[
https://issues.apache.org/jira/browse/HADOOP-17855?page=com.atlassian.jira.plugin.system.issuetabpanels:comment-tabpanel&focusedCommentId=17402547#comment-17402547
]
Mike Dias commented on HADOOP-17855:
------------------------------------
Hello [[email protected]], thank you for your comments, I really appreciated
it. I'm glad to hear that you are considering accept a contribution for this
feature. I will familiase myself with the codebase and allocate time to work on
it while we discuss what would be the appropriate solution.
Do you know if there are any precedent in the project that loads extra
configuration files? I'm asking because I think that having the path-to-key
mappings in a file would be the most adequate strategy because you can easily
have 1000 different keys/partitions x 100 tables and that would be hard to fit
in a core-site.xml.
To your points:
{quote}when we do things with directories, we often create markers in parent
dirs. This complicates life as we'd have to choose which to use there too
{quote}
My understanding is that markers contain only metadata. In my biased opinion,
users won't care much about the encryption settings on it.

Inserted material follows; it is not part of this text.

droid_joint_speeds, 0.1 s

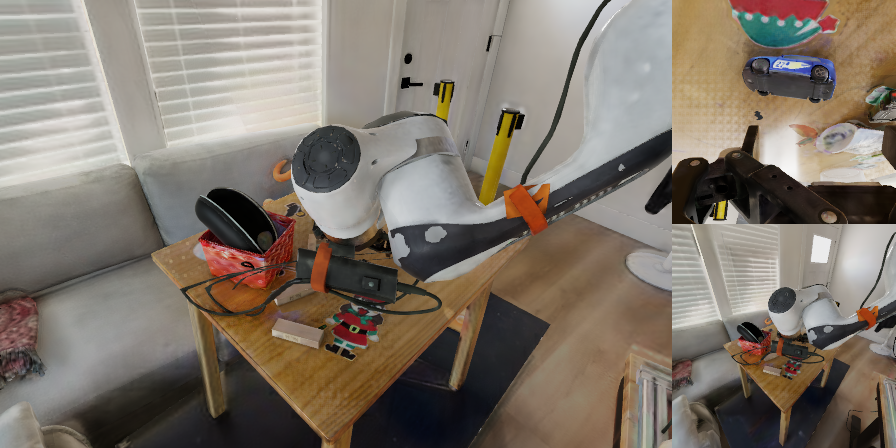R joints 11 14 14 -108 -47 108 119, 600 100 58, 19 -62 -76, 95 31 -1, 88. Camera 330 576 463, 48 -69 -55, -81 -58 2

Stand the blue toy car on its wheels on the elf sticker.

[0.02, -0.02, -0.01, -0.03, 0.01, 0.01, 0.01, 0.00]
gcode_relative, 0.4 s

{quote}S3A Delegation tokens pass down all encryption settings so that you can
submit work into a shared cluster where all encryption options including your
secrets come with the job. This will need to be extended.
and
this'd be left completely out of the delegation token info passed into the
cluster. Up to the cluster deployer to deal with this. The default encryption
settings would be passed in this way.
{quote}
Does S3A Delegation token control which encryption settings to use? It seems to
me it should be concerned only about the authentication to S3.

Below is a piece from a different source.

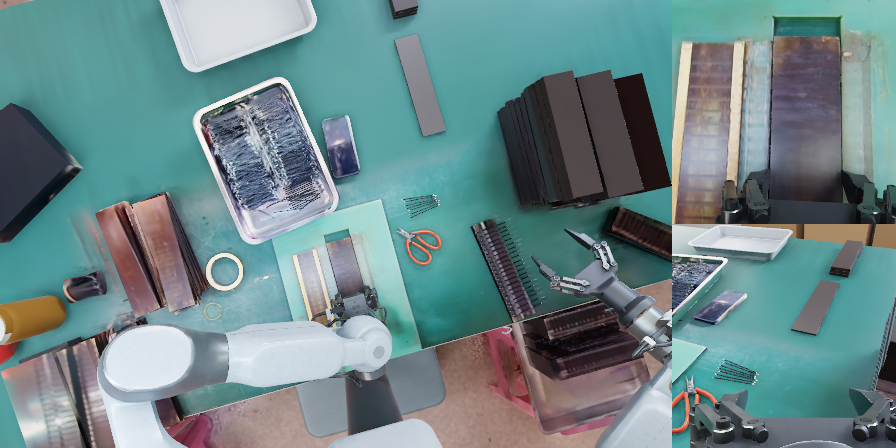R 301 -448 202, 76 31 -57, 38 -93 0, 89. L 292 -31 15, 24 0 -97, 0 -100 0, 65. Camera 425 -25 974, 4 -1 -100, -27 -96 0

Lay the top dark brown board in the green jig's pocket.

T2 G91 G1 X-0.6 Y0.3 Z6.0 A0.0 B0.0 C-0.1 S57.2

{quote}all the usual stuff related to hierarchical references, duplicate
conflicting entries et cetera et cetera.
{quote}
Yeah, I wonder if there are any simplifications we can make here.
{quote}would you support different SSE options (SSE-C vs SSE-KMS)? SSE-KMS is
the only sensible option, really.
{quote}
I'm more interested in SSE-KMS but I do see value in supporting SS3-C as well
for the same reasons. Users might want to use a tenant-generated key to encrypt
paths in a table partitioned by tenant for example.

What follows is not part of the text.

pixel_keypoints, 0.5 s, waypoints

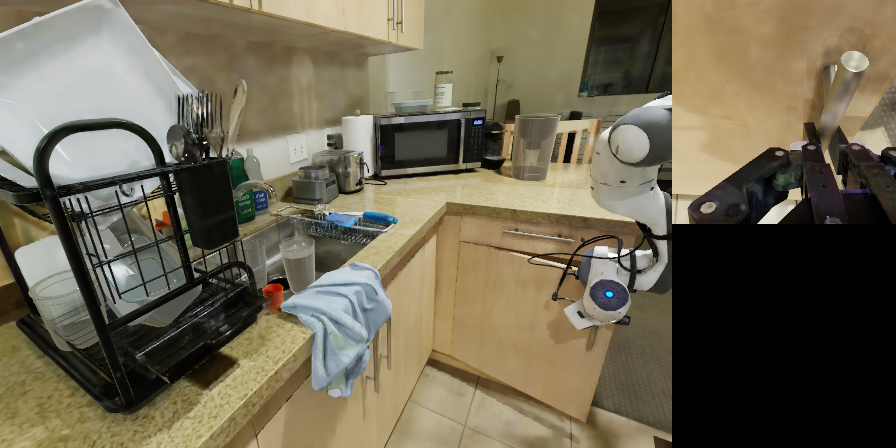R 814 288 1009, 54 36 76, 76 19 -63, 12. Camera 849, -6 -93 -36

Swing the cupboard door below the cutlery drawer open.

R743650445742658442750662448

{quote}you know that when you do rename() in S3A FS, because it's a copy,
things get re-encrypted with the latest settings
{quote}
Yeah, that is pretty much expected. In order to prevent mistakes from incorrect
configurations, users can define IAM policies that prevent objects to be
uploaded if they don't have the correct encryption settings, as explained
[here.|https://aws.amazon.com/premiumsupport/knowledge-center/s3-encrypt-specific-folder/]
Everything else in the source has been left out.